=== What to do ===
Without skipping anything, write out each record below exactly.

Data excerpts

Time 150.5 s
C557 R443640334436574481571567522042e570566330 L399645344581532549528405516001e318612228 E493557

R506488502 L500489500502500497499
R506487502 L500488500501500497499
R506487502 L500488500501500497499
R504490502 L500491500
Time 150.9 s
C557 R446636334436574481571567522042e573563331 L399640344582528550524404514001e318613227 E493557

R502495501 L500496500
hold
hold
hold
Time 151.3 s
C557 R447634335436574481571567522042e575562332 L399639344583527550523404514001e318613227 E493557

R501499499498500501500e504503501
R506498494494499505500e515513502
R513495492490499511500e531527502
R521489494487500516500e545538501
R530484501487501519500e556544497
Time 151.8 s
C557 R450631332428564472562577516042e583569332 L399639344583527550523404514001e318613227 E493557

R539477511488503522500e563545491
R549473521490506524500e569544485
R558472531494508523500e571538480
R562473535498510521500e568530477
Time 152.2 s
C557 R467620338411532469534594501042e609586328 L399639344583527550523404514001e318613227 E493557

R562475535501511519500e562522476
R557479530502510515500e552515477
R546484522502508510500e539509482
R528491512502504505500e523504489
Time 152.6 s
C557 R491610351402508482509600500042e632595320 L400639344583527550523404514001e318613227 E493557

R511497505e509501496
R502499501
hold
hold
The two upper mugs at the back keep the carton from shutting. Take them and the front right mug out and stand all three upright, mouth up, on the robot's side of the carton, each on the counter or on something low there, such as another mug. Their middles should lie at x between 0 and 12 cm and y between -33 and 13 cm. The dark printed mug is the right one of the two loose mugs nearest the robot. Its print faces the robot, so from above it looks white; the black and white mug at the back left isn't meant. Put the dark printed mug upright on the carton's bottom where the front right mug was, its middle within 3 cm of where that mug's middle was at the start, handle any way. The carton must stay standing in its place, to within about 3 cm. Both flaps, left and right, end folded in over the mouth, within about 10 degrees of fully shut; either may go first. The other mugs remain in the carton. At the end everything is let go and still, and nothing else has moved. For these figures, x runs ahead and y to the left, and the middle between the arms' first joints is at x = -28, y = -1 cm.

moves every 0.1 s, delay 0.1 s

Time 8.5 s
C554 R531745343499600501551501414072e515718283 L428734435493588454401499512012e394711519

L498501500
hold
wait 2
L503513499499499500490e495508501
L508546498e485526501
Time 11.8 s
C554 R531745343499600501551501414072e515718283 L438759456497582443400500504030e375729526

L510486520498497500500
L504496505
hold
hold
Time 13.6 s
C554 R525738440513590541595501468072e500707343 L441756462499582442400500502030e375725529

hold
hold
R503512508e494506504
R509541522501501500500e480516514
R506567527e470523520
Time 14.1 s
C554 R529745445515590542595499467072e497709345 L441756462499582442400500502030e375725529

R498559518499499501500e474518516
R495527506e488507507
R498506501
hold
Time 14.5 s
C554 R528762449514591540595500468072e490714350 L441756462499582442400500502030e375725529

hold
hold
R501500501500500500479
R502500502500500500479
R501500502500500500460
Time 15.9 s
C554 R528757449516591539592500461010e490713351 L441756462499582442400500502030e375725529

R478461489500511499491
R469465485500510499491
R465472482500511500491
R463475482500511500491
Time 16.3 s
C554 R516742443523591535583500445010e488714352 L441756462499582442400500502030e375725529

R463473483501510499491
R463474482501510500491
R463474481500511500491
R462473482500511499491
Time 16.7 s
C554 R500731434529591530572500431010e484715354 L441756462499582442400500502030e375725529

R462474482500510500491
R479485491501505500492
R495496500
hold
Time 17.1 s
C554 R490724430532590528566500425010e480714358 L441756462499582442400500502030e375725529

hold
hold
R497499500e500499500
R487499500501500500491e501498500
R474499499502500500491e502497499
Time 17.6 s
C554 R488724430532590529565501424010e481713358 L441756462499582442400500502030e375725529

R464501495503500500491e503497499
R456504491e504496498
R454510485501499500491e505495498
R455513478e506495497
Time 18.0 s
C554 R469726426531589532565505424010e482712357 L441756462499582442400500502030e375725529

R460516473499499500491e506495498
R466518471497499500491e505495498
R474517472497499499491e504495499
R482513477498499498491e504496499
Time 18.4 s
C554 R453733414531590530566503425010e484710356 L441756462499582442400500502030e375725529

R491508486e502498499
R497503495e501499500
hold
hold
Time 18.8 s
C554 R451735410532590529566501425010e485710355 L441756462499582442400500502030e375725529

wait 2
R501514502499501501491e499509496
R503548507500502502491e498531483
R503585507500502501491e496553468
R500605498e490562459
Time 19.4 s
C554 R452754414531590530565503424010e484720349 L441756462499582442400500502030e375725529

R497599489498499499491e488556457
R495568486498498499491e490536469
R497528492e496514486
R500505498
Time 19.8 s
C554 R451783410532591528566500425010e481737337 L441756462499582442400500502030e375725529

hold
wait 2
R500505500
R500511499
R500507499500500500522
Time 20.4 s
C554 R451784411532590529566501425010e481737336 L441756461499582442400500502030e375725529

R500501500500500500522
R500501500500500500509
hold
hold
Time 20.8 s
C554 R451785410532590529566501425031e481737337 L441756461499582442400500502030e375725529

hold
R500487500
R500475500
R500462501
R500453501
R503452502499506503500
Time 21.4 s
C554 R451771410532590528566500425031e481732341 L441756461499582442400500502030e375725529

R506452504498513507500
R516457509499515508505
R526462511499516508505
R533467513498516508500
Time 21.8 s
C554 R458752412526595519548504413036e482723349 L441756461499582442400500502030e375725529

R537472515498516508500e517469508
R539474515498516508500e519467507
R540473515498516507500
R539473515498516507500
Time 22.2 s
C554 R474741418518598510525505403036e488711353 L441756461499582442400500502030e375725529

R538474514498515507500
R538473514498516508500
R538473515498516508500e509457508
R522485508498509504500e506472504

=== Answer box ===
Time 150.5 s
C557 R443640334436574481571567522042e570566330 L399645344581532549528405516001e318612228 E493557

R506488502 L500489500502500497499
R506487502 L500488500501500497499
R506487502 L500488500501500497499
R504490502 L500491500
Time 150.9 s
C557 R446636334436574481571567522042e573563331 L399640344582528550524404514001e318613227 E493557

R502495501 L500496500
hold
hold
hold
Time 151.3 s
C557 R447634335436574481571567522042e575562332 L399639344583527550523404514001e318613227 E493557

R501499499498500501500e504503501
R506498494494499505500e515513502
R513495492490499511500e531527502
R521489494487500516500e545538501
R530484501487501519500e556544497
Time 151.8 s
C557 R450631332428564472562577516042e583569332 L399639344583527550523404514001e318613227 E493557

R539477511488503522500e563545491
R549473521490506524500e569544485
R558472531494508523500e571538480
R562473535498510521500e568530477
Time 152.2 s
C557 R467620338411532469534594501042e609586328 L399639344583527550523404514001e318613227 E493557

R562475535501511519500e562522476
R557479530502510515500e552515477
R546484522502508510500e539509482
R528491512502504505500e523504489
Time 152.6 s
C557 R491610351402508482509600500042e632595320 L400639344583527550523404514001e318613227 E493557

R511497505e509501496
R502499501
hold
hold
The two upper mugs at the back keep the carton from shutting. Take them and the front right mug out and stand all three upright, mouth up, on the robot's side of the carton, each on the counter or on something low there, such as another mug. Their middles should lie at x between 0 and 12 cm and y between -33 and 13 cm. The dark printed mug is the right one of the two loose mugs nearest the robot. Its print faces the robot, so from above it looks white; the black and white mug at the back left isn't meant. Put the dark printed mug upright on the carton's bottom where the front right mug was, its middle within 3 cm of where that mug's middle was at the start, handle any way. The carton must stay standing in its place, to within about 3 cm. Both flaps, left and right, end folded in over the mouth, within about 10 degrees of fully shut; either may go first. The other mugs remain in the carton. At the end everything is let go and still, and nothing else has moved. For these figures, x runs ahead and y to the left, and the middle between the arms' first joints is at x = -28, y = -1 cm.

moves every 0.1 s, delay 0.1 s

Time 8.5 s
C554 R531745343499600501551501414072e515718283 L428734435493588454401499512012e394711519

L498501500
hold
wait 2
L503513499499499500490e495508501
L508546498e485526501
Time 11.8 s
C554 R531745343499600501551501414072e515718283 L438759456497582443400500504030e375729526

L510486520498497500500
L504496505
hold
hold
Time 13.6 s
C554 R525738440513590541595501468072e500707343 L441756462499582442400500502030e375725529

hold
hold
R503512508e494506504
R509541522501501500500e480516514
R506567527e470523520
Time 14.1 s
C554 R529745445515590542595499467072e497709345 L441756462499582442400500502030e375725529

R498559518499499501500e474518516
R495527506e488507507
R498506501
hold
Time 14.5 s
C554 R528762449514591540595500468072e490714350 L441756462499582442400500502030e375725529

hold
hold
R501500501500500500479
R502500502500500500479
R501500502500500500460
Time 15.9 s
C554 R528757449516591539592500461010e490713351 L441756462499582442400500502030e375725529

R478461489500511499491
R469465485500510499491
R465472482500511500491
R463475482500511500491
Time 16.3 s
C554 R516742443523591535583500445010e488714352 L441756462499582442400500502030e375725529

R463473483501510499491
R463474482501510500491
R463474481500511500491
R462473482500511499491
Time 16.7 s
C554 R500731434529591530572500431010e484715354 L441756462499582442400500502030e375725529

R462474482500510500491
R479485491501505500492
R495496500
hold
Time 17.1 s
C554 R490724430532590528566500425010e480714358 L441756462499582442400500502030e375725529

hold
hold
R497499500e500499500
R487499500501500500491e501498500
R474499499502500500491e502497499
Time 17.6 s
C554 R488724430532590529565501424010e481713358 L441756462499582442400500502030e375725529

R464501495503500500491e503497499
R456504491e504496498
R454510485501499500491e505495498
R455513478e506495497
Time 18.0 s
C554 R469726426531589532565505424010e482712357 L441756462499582442400500502030e375725529

R460516473499499500491e506495498
R466518471497499500491e505495498
R474517472497499499491e504495499
R482513477498499498491e504496499
Time 18.4 s
C554 R453733414531590530566503425010e484710356 L441756462499582442400500502030e375725529

R491508486e502498499
R497503495e501499500
hold
hold
Time 18.8 s
C554 R451735410532590529566501425010e485710355 L441756462499582442400500502030e375725529

wait 2
R501514502499501501491e499509496
R503548507500502502491e498531483
R503585507500502501491e496553468
R500605498e490562459
Time 19.4 s
C554 R452754414531590530565503424010e484720349 L441756462499582442400500502030e375725529

R497599489498499499491e488556457
R495568486498498499491e490536469
R497528492e496514486
R500505498
Time 19.8 s
C554 R451783410532591528566500425010e481737337 L441756462499582442400500502030e375725529

hold
wait 2
R500505500
R500511499
R500507499500500500522
Time 20.4 s
C554 R451784411532590529566501425010e481737336 L441756461499582442400500502030e375725529

R500501500500500500522
R500501500500500500509
hold
hold
Time 20.8 s
C554 R451785410532590529566501425031e481737337 L441756461499582442400500502030e375725529

hold
R500487500
R500475500
R500462501
R500453501
R503452502499506503500
Time 21.4 s
C554 R451771410532590528566500425031e481732341 L441756461499582442400500502030e375725529

R506452504498513507500
R516457509499515508505
R526462511499516508505
R533467513498516508500
Time 21.8 s
C554 R458752412526595519548504413036e482723349 L441756461499582442400500502030e375725529

R537472515498516508500e517469508
R539474515498516508500e519467507
R540473515498516507500
R539473515498516507500
Time 22.2 s
C554 R474741418518598510525505403036e488711353 L441756461499582442400500502030e375725529

R538474514498515507500
R538473514498516508500
R538473515498516508500e509457508
R522485508498509504500e506472504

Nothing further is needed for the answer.